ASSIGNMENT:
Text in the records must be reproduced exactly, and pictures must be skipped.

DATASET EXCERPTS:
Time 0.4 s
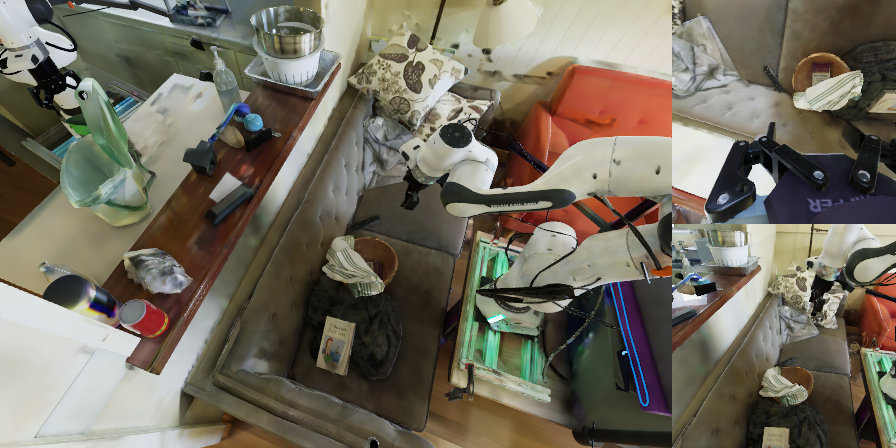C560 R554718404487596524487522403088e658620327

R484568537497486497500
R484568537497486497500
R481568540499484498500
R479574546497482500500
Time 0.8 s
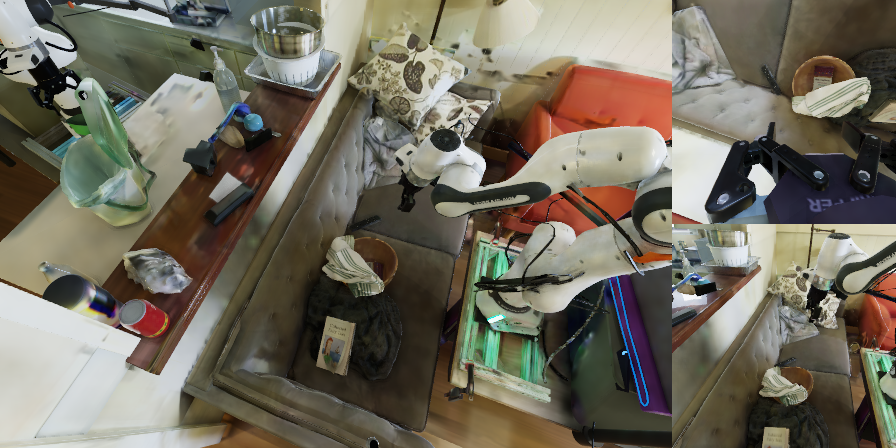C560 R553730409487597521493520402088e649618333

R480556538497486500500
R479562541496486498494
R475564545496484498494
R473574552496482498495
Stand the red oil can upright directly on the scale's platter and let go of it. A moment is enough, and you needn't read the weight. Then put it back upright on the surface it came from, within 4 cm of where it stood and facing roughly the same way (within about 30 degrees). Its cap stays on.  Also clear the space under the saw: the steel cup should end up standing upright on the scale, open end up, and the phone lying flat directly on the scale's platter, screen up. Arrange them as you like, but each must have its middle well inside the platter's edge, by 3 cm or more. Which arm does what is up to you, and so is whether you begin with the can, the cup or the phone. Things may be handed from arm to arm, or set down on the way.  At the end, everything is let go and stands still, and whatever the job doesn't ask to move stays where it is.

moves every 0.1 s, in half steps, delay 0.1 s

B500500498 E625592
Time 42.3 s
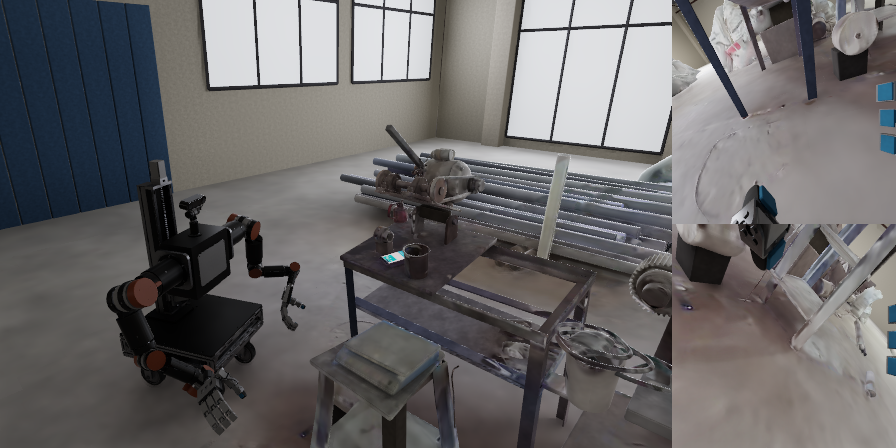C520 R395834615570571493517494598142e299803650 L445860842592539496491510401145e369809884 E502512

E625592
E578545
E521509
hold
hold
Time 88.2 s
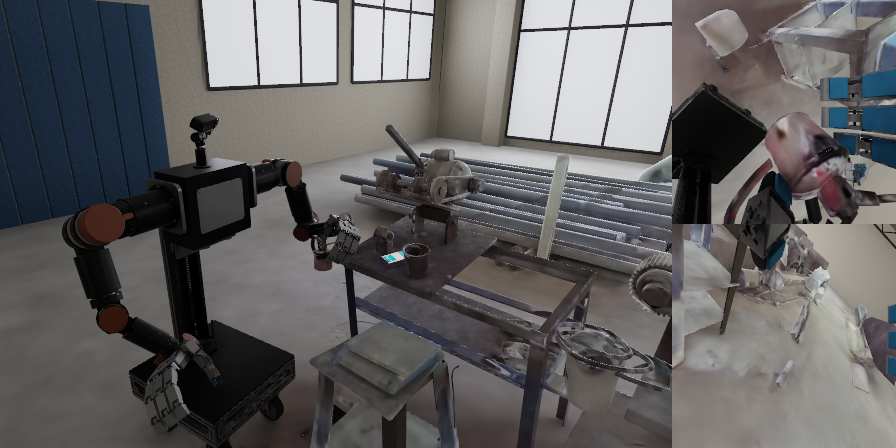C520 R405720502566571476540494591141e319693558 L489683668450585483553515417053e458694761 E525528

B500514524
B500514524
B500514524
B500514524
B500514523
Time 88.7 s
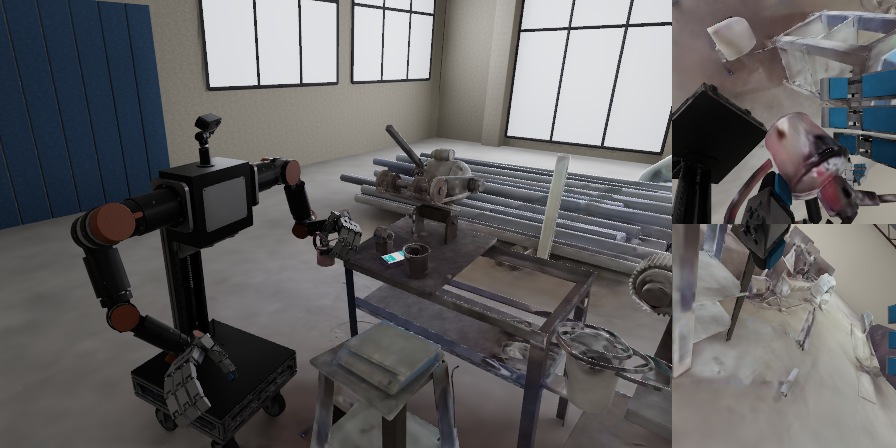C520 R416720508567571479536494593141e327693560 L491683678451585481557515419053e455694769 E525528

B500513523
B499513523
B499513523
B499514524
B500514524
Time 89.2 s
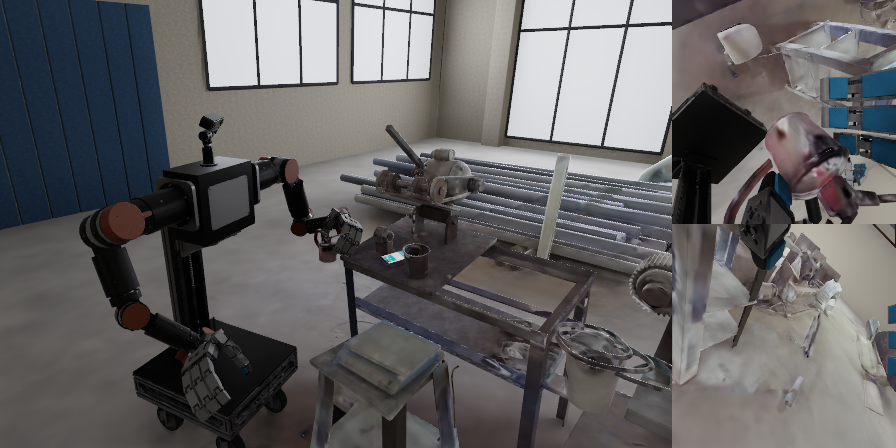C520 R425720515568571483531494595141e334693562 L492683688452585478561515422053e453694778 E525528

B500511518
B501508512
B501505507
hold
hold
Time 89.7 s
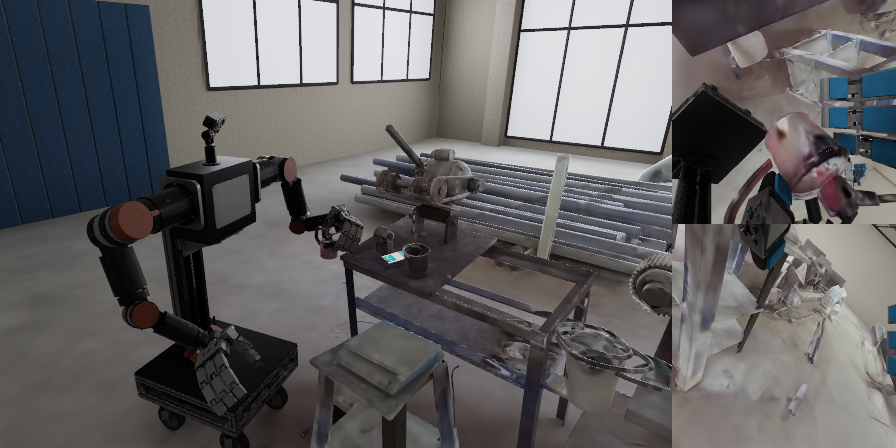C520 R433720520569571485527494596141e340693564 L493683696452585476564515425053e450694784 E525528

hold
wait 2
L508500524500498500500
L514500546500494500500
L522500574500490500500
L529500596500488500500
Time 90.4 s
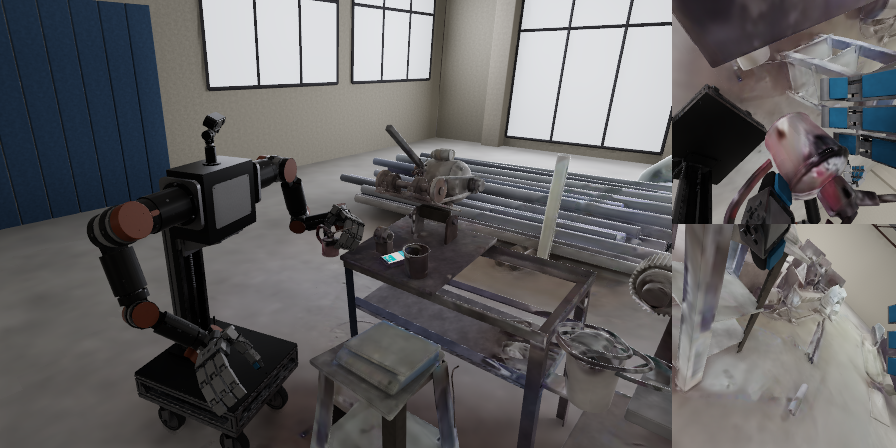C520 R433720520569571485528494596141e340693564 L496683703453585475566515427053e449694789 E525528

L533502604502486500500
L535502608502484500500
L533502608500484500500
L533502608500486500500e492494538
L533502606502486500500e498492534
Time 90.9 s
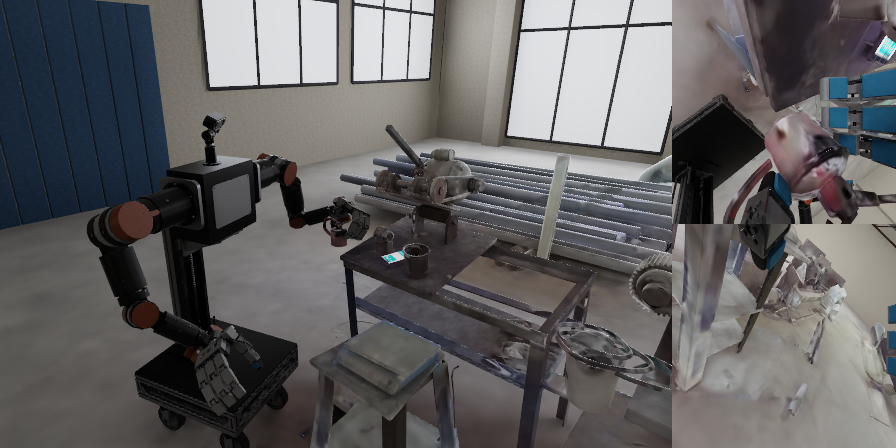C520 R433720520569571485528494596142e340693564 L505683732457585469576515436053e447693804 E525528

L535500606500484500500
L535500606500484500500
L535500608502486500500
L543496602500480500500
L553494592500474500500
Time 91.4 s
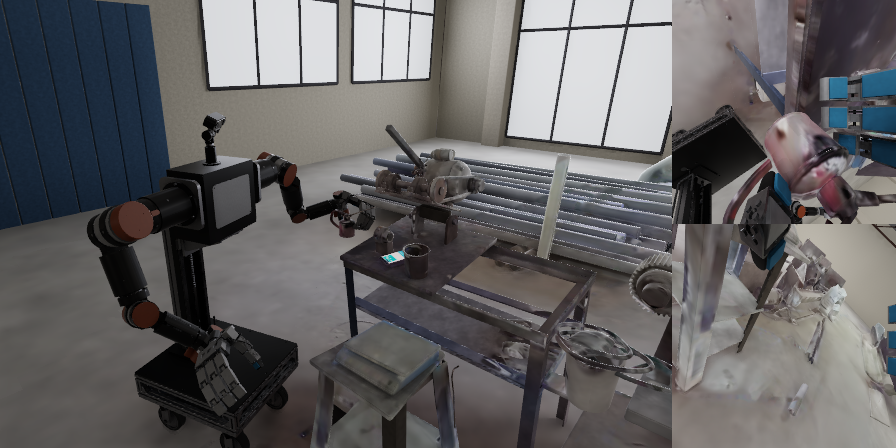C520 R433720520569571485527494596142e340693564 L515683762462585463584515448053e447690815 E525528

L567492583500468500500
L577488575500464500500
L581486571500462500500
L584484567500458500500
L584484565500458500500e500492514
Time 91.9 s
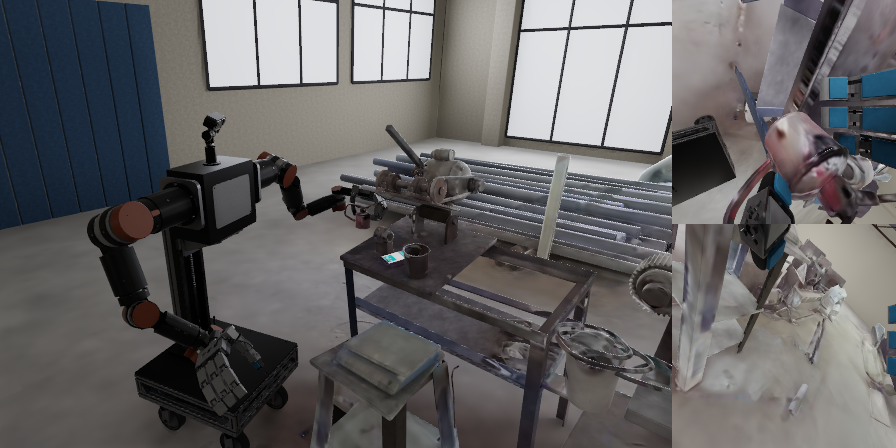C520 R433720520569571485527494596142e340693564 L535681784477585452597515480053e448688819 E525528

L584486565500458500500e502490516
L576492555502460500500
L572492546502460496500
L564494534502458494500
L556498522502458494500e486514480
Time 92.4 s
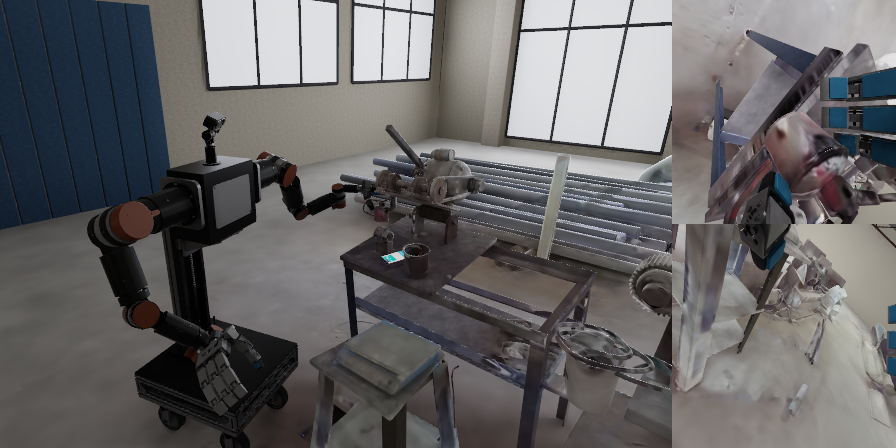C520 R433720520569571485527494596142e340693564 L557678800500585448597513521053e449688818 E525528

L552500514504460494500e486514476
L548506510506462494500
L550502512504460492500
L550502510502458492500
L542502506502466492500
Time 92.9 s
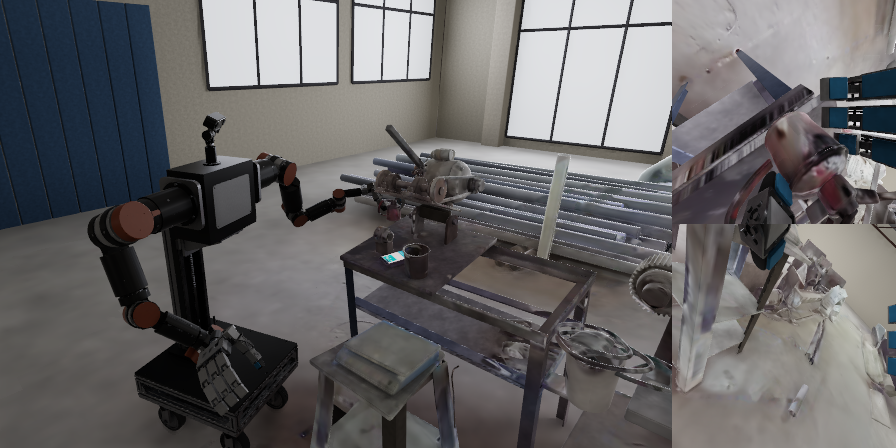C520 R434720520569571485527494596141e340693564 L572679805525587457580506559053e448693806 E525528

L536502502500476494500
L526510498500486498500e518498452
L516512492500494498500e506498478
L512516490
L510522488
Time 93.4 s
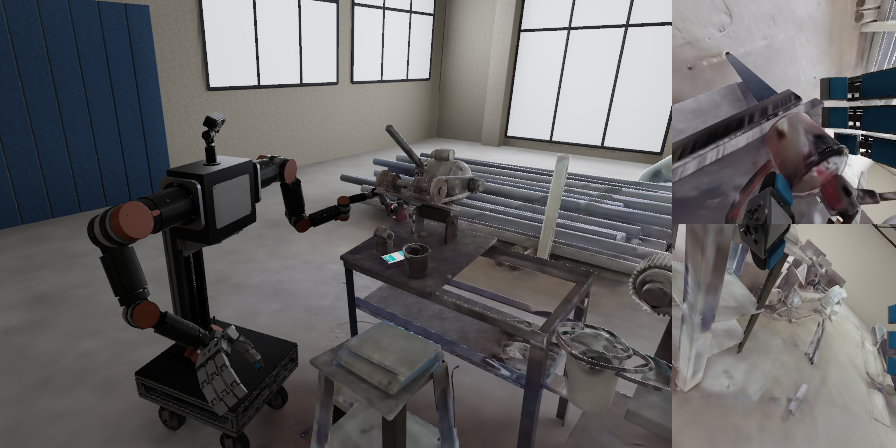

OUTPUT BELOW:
Time 0.4 s
C560 R554718404487596524487522403088e658620327

R484568537497486497500
R484568537497486497500
R481568540499484498500
R479574546497482500500
Time 0.8 s
C560 R553730409487597521493520402088e649618333

R480556538497486500500
R479562541496486498494
R475564545496484498494
R473574552496482498495
Stand the red oil can upright directly on the scale's platter and let go of it. A moment is enough, and you needn't read the weight. Then put it back upright on the surface it came from, within 4 cm of where it stood and facing roughly the same way (within about 30 degrees). Its cap stays on.  Also clear the space under the saw: the steel cup should end up standing upright on the scale, open end up, and the phone lying flat directly on the scale's platter, screen up. Arrange them as you like, but each must have its middle well inside the platter's edge, by 3 cm or more. Which arm does what is up to you, and so is whether you begin with the can, the cup or the phone. Things may be handed from arm to arm, or set down on the way.  At the end, everything is let go and stands still, and whatever the job doesn't ask to move stays where it is.

moves every 0.1 s, in half steps, delay 0.1 s

B500500498 E625592
Time 42.3 s
C520 R395834615570571493517494598142e299803650 L445860842592539496491510401145e369809884 E502512

E625592
E578545
E521509
hold
hold
Time 88.2 s
C520 R405720502566571476540494591141e319693558 L489683668450585483553515417053e458694761 E525528

B500514524
B500514524
B500514524
B500514524
B500514523
Time 88.7 s
C520 R416720508567571479536494593141e327693560 L491683678451585481557515419053e455694769 E525528

B500513523
B499513523
B499513523
B499514524
B500514524
Time 89.2 s
C520 R425720515568571483531494595141e334693562 L492683688452585478561515422053e453694778 E525528

B500511518
B501508512
B501505507
hold
hold
Time 89.7 s
C520 R433720520569571485527494596141e340693564 L493683696452585476564515425053e450694784 E525528

hold
wait 2
L508500524500498500500
L514500546500494500500
L522500574500490500500
L529500596500488500500
Time 90.4 s
C520 R433720520569571485528494596141e340693564 L496683703453585475566515427053e449694789 E525528

L533502604502486500500
L535502608502484500500
L533502608500484500500
L533502608500486500500e492494538
L533502606502486500500e498492534
Time 90.9 s
C520 R433720520569571485528494596142e340693564 L505683732457585469576515436053e447693804 E525528

L535500606500484500500
L535500606500484500500
L535500608502486500500
L543496602500480500500
L553494592500474500500
Time 91.4 s
C520 R433720520569571485527494596142e340693564 L515683762462585463584515448053e447690815 E525528

L567492583500468500500
L577488575500464500500
L581486571500462500500
L584484567500458500500
L584484565500458500500e500492514
Time 91.9 s
C520 R433720520569571485527494596142e340693564 L535681784477585452597515480053e448688819 E525528

L584486565500458500500e502490516
L576492555502460500500
L572492546502460496500
L564494534502458494500
L556498522502458494500e486514480
Time 92.4 s
C520 R433720520569571485527494596142e340693564 L557678800500585448597513521053e449688818 E525528

L552500514504460494500e486514476
L548506510506462494500
L550502512504460492500
L550502510502458492500
L542502506502466492500
Time 92.9 s
C520 R434720520569571485527494596141e340693564 L572679805525587457580506559053e448693806 E525528

L536502502500476494500
L526510498500486498500e518498452
L516512492500494498500e506498478
L512516490
L510522488
Time 93.4 s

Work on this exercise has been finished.